A electric tea kettle has two heating coils. When first coil of resistance `R_1` is switched on, the kettle begins to boil tea in 6 minutes. When second coil of resistance `R_2` is switched on, the boiling begins in 8 minutes. The value of `R_1 // R_2` is

To solve the problem, we need to find the value of \( R_1 // R_2 \), which represents the equivalent resistance when the two resistances \( R_1 \) and \( R_2 \) are connected in parallel. ### Step-by-Step Solution: 1. **Understand the Problem**: We have two heating coils with resistances \( R_1 \) and \( R_2 \). The first coil boils the tea in 6 minutes, and the second coil boils it in 8 minutes.
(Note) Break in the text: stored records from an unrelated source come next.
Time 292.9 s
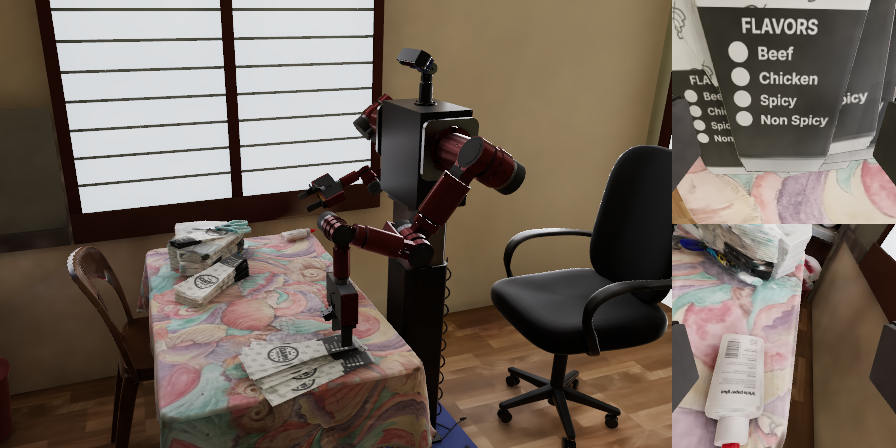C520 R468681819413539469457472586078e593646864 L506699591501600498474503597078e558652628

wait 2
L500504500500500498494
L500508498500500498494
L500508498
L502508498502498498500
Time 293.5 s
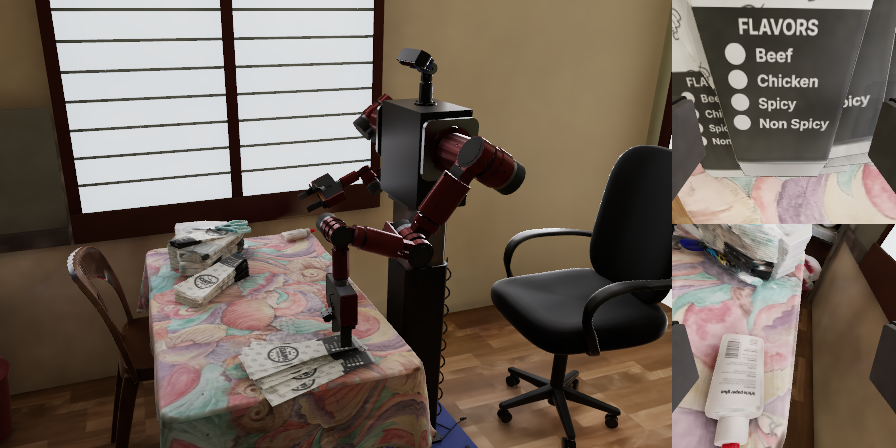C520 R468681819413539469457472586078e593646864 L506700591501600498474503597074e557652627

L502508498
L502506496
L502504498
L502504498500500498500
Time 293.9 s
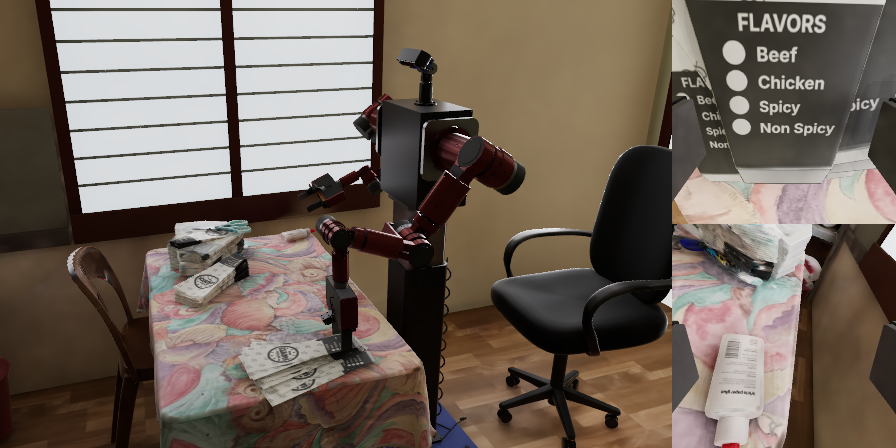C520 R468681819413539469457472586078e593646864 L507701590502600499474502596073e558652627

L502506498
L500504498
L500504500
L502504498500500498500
The heat supplied by both coils is the same since they are boiling the same amount of tea. 2. **Use the Heat Formula**: The heat supplied by a coil can be expressed as: \[ Q = \frac{V^2}{R} \cdot t \] where \( V \) is the voltage, \( R \) is the resistance, and \( t \) is the time. 3. **Set Up the Equations**: For the first coil: \[ Q = \frac{V^2}{R_1} \cdot T_1 \] For the second coil: \[ Q = \frac{V^2}{R_2} \cdot T_2 \] Since both coils provide the same heat \( Q \), we can equate the two expressions: \[ \frac{V^2}{R_1} \cdot T_1 = \frac{V^2}{R_2} \cdot T_2 \] 4. **Cancel Common Terms**: Since \( V^2 \) is common in both equations, we can cancel it out: \[ \frac{T_1}{R_1} = \frac{T_2}{R_2} \] 5. **Rearrange the Equation**: Rearranging gives us: \[ \frac{R_1}{R_2} = \frac{T_1}{T_2} \] 6. **Substitute the Values**: We know \( T_1 = 6 \) minutes and \( T_2 = 8 \) minutes: \[ \frac{R_1}{R_2} = \frac{6}{8} = \frac{3}{4} \] 7. **Find the Equivalent Resistance**: The equivalent resistance \( R_1 // R_2 \) for two resistors in parallel is given by: \[ \frac{1}{R_{eq}} = \frac{1}{R_1} + \frac{1}{R_2} \] Using the ratio \( \frac{R_1}{R_2} = \frac{3}{4} \), we can express \( R_1 \) as \( 3k \) and \( R_2 \) as \( 4k \) for some constant \( k \). 8. **Calculate \( R_1 // R_2 \)**: Substitute \( R_1 \) and \( R_2 \) into the parallel resistance formula: \[ \frac{1}{R_{eq}} = \frac{1}{3k} + \frac{1}{4k} = \frac{4 + 3}{12k} = \frac{7}{12k} \] Therefore, the equivalent resistance \( R_{eq} \) is: \[ R_{eq} = \frac{12k}{7} \] ### Final Answer: The equivalent resistance \( R_1 // R_2 \) is \( \frac{12k}{7} \) where \( k \) is a constant that can be determined if the actual resistances are known.